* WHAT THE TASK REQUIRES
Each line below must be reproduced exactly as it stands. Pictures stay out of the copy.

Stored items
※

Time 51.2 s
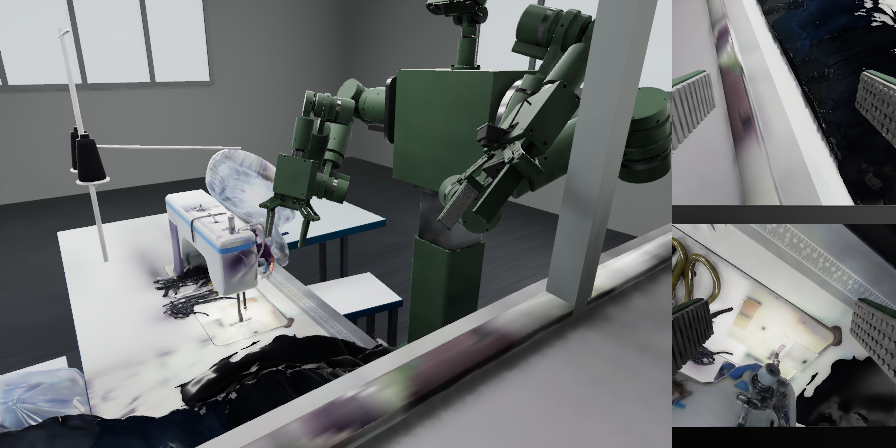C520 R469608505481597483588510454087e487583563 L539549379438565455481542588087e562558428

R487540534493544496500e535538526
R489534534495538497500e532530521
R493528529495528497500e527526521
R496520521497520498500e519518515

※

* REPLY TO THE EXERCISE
Time 51.2 s
C520 R469608505481597483588510454087e487583563 L539549379438565455481542588087e562558428

R487540534493544496500e535538526
R489534534495538497500e532530521
R493528529495528497500e527526521
R496520521497520498500e519518515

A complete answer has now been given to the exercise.